In 2015 an Artificial Intelligence (AI) dubbed “Claudico” played 80,000 hands of No Limit Hold ‘Em poker against four of the top online poker pros. The ‘bot (short for “robot”) was a program written by the AI experts at Carnegie Mellon University’s computer science department. While this might seem like a lot of hands to most folks, it turned out not to be enough data to settle the issue. The human players won but not enough to be statistically meaningful.
Starting today a newer more powerful poker playing computer (named Libratus) will take on the same four pros. This time they’ll be playing 120,000 hands each and hopefully settle the issue. If they win the four pros will get more than bragging rights, they will split a $200,000 prize. Most handicappers think Libratus still isn’t up the job and the international betting markets have the AI as a 4 - 1 and even 5 - 1 underdog.
There are some fascinating elements of this project that go way beyond poker. They involve the development of a remarkably effective procedure that is used to “teach” the computer how to play an effective game of poker. It uses an algorithm called the counterfactual regret-minimization routine that operates as follows.
The AI starts out knowing nothing about poker other than the basics like hand rankings and the rules of the game. It’s dealt a hand and makes a decision about how to play it. It then sees whether it won or lost money on it and how much. The next step is the key (and requires a very fast, powerful computer): it runs through every other possible decision it could have made against all the things its opponent might have done. That is, it looks at all the counterfactuals and selects the one that would have minimized regret (won the most or lost the least) and moves it up in the hierarchy of possible ways to play that hand. The ones that would have won less or lost more are moved down.
Then they ran several trillion (that’s not a misprint) iterations — all played against a second instantiation of the program which was carrying out the same routines. Each time a better decision (i.e., one that “minimized” regret ) was found the hierarch of decisions was revised. The “regret” notion is used here in the sense of “Oh damn, I should have done that instead.”

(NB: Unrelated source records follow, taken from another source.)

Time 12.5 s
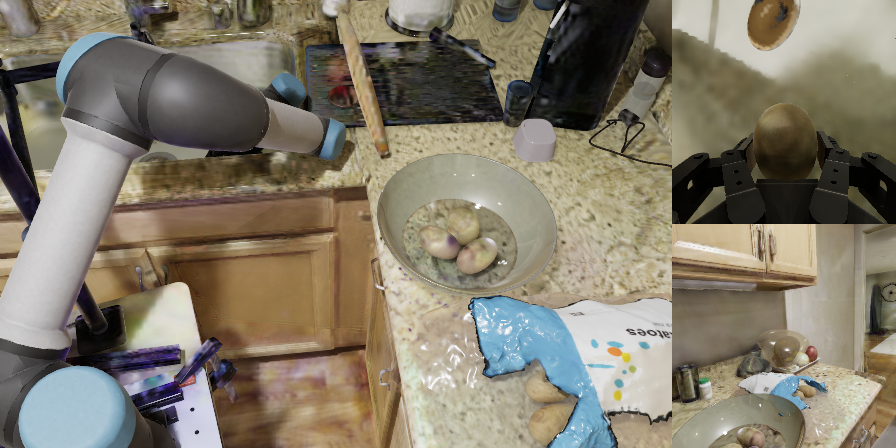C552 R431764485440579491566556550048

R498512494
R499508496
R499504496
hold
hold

Over time the AI slowly homed in on the most effective strategies. Whether it has found the ones that can beat these top pros will be determined soon.
Note that this “brains v. bot” contest is being played “heads-up.” That is there are only two players in each hand, one of the humans and Libratus. Even though Libratus is playing at a world-class level of skill heads-up, poker is such a complex game that it cannot handle the computational load that having a third player at the table produces. The reason is that poker, unlike other complex games like chess and go where there are AI’s that can beat any human, is a game of partial, and sometimes unreliable information. Each player only knows some things but is missing the most important data, what one’s opponent’s cards are and what its bets mean. This simple fact makes the problem one of overarching complexity and arriving at an optimal set of decisions extremely difficult.

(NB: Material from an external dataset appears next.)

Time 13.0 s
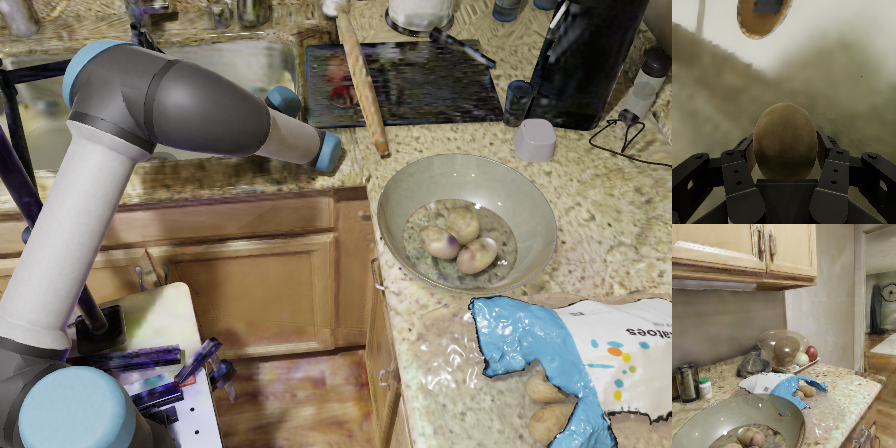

What’s even more fascinating is that the counterfactual regret-minimization algorithm is a general one. As the researchers at CMU are showing, it can be applied to any situation where the number of counterfactuals is large but within the computational capacity of the computer, where only some of the relevant information is available and where some of it may be misdirection and misleading. The applications they are exploring are in areas like medical diagnosis, cybersecurity, financial markets, economic decision-making, business and political negotiations, military situations — all circumstances where there is only incomplete and potentially misleading information but concrete decisions need to be made.